A Critical Look at Mega Man 3 Stages: Gemini Man Revisited

Gemini Man Revisited

The first section trades Pepe for Jamacy, which quickly crawls along the ground when it doesn't have a ladder to climb. Pepe was a better partner for Nitron here as it was strong enough to provide a distraction, while this time both enemies die in one hit. However, the terrain is more deadly this time around, the Nitrons are more numerous and appear higher, and a couple of the Jamacys are placed where they could possibly knock the player into a pit, so it's a decent tradeoff.

Pole was kind of interesting thematically, but it doesn't have much to offer the gameplay and it's overused here. Potton is the only other enemy for the rest of the first half and he's not much of a threat by himself either.

After a pointless forced use of Rush, we find that Jamacys are crawling out of the broken walls. This one is alone, and beyond that is a new water section.

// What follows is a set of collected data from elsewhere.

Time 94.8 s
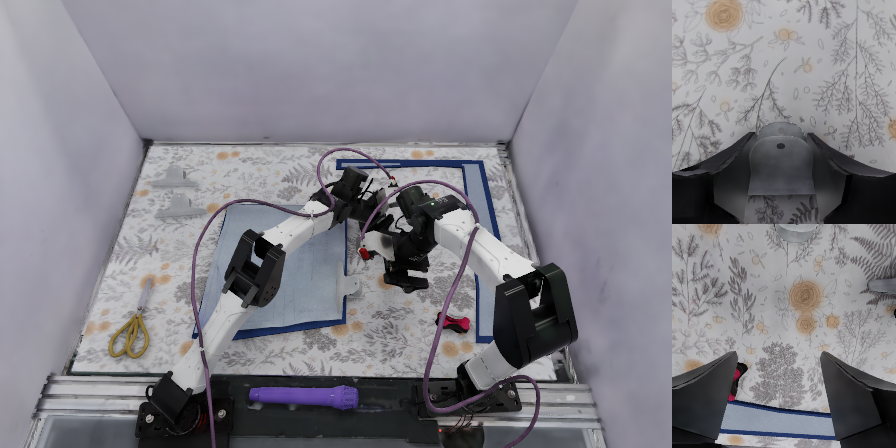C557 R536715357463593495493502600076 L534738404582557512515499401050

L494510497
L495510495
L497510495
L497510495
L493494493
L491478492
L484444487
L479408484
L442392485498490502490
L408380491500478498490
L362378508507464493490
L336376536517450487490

Now, the previous water section was hands down my favorite part of the game, and likely the most difficult. This is a joke in comparison. Instead of being attacked vertically and horizontally among complex terrain, we're treated to a wide open path between two enemies attacking vertically, meaning we can just sail right through without hassle. We don't even need to go after the refills, as it's short enough that it only takes 2/3 of Rush Marine's energy.

Rush Jet also works just fine in water, if you're so inclined. Yet more Pottons fill the room afterward, though these at least have a chance at hitting since the player might go for the ladder instead of walking under them first.

This section is pretty great though. There's a bunch of Jamacys falling from the ceiling, and they can climb down any ladders they run into. Having a horizontal section full of ladders was a brilliant move, as it provides a bunch of things for players to grab onto, breaks up the enemy movement, and there are plenty of possible routes to take, any of which are viable depending on the current position of the enemies. It's not that difficult, but it's one of the most interesting examples of stage design we've seen so far.

And then, an empty room. Okay.

This one does pretty well with half the stage, but also wastes too much space neutering the water section and spending a quarter of the stage on more Poles. Still, the new section was a great idea both mechanically and thematically.